Cet incendie accidentel survenu en 2014 avait coûté la vie à un résident. Après une instruction particulièrement longue, le procès doit déterminer les circonstances et la chaîne de responsabilité ayant mené au drame. Une vingtaine de parties plaignantes attendent des réponses.

D'après l'enquête, le drame a été déclenché par une plaque de cuisson d'appoint ou des cigarettes mal éteintes dans une poubelle, puis par une suite d'évènements dramatiques. Plusieurs personnes piégées par les flammes avaient dû sauter des étages, se blessant grièvement. L'une d'elles est aujourd'hui paralysée, tandis qu'un Erythréen de 29 ans est mort asphyxié, pris au piège par des portes coupe-feu fermées.

>> Lire : Cinq personnes poursuivies pour l’incendie des Tattes à Genève

Règlement ignoré

Le mois dernier, le procès avait dû être repoussé en raison de l'absence de deux des cinq prévenus, deux requérants d'asile. Le premier, un Algérien de 52 ans accusé d'avoir causé l'incendie, s'est présenté lundi matin. C'est dans sa chambre que le feu s'est déclaré. Une chambre où il fumait et cuisinait, violant ainsi les règles de sécurité du foyer.
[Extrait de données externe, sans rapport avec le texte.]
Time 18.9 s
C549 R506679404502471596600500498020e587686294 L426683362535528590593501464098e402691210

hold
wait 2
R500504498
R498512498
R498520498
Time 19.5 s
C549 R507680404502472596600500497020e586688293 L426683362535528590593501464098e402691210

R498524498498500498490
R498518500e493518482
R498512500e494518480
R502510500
Lors de son audition, la première du procès, il a fourni des réponses parfois confuses, mais avec une ligne claire: il n'y est pour rien. Interrogé par le président du tribunal Olivier Lutz, le prévenu a contesté les faits. Il a affirmé qu'à son arrivée au foyer, il n'a jamais été informé de l'interdiction de fumer et de cuisiner dans les chambres. Il a aussi déclaré être persuadé d'avoir débranché sa plaque de cuisson et éteint les mégots en quittant sa chambre.

L'autre requérant incriminé qui ne s'est pas présenté au tribunal est aussi un ancien occupant du foyer. Il s'est enfui sans donner l'alerte alors qu'il avait vu de la fumée sortir d'une chambre. Il sera jugé en son absence. Il avait déjà fait défaut une première fois. Le procès avait dû être renvoyé pour cette raison.
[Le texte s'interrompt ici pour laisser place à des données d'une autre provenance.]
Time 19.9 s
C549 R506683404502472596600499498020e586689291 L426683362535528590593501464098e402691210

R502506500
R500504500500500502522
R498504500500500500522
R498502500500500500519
Erreurs et négligences fatales

Trois autres prévenus, deux agents de sécurité et l'ancien coordinateur de la sécurité de l'Hospice général, figurent également sur le banc des accusés. Il leur est reproché respectivement une succession de fautes qui ont empiré la situation et une négligence lors de l'élaboration du plan de sécurité.
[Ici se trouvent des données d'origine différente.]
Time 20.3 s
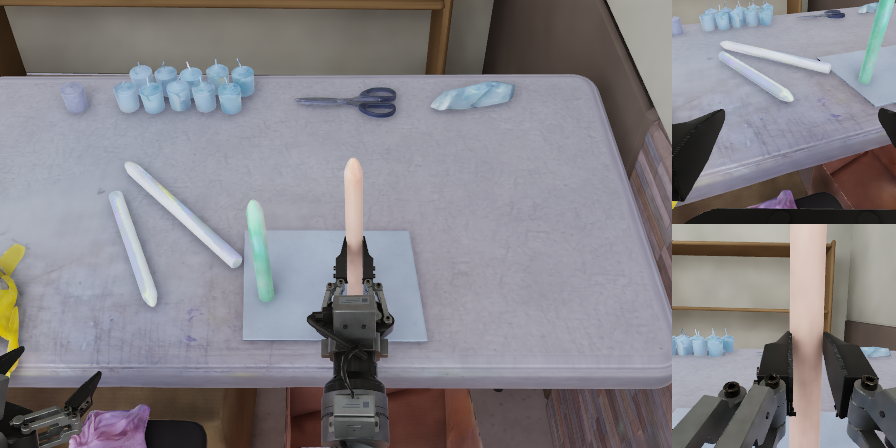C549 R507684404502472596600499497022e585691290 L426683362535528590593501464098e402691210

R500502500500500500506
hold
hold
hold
Le responsable de l'Hospice général est même accusé d'homicide et de lésions corporelles par négligence. Selon l'acte d'accusation, il aurait omis de prendre des mesures suffisantes pour éviter qu'un départ de feu ne tourne à la tragédie.

L'homme de 57 ans sera interrogé mardi par le juge et les parties. Le procès est prévu de durer jusqu'à jeudi.

Les agents de sécurité contestent

Les deux agents de sécurité sont accusés d'avoir voulu éteindre l'incendie au lieu d'immédiatement procéder à l'évacuation du bâtiment. Selon le Ministère public, leur attitude aurait conduit à la propagation de la fumée dans les étages.

Les deux agents contestent les accusations. Muni d'un extincteur, l'un d'eux s'est rendu dans la chambre où le feu a éclaté pour voir si personne ne s'y trouvait. Il y avait plein de fumée, raconte-t-il. Eprouvant des difficultés à respirer, il est ressorti prendre l'air, avant de retourner dans le bâtiment avec son collègue.

Le feu paraissait très important, relève ce dernier. "Dans ces moments-là, avec le stress, on n'a pas beaucoup de temps pour réfléchir et prendre des décisions". A l'époque, âgé de 60 ans, il ne se sentait pas en état de monter au premier étage en apnée pour aller frapper aux portes des chambres et procéder à une évacuation.

Le procès doit normalement se poursuivre jusqu'à jeudi.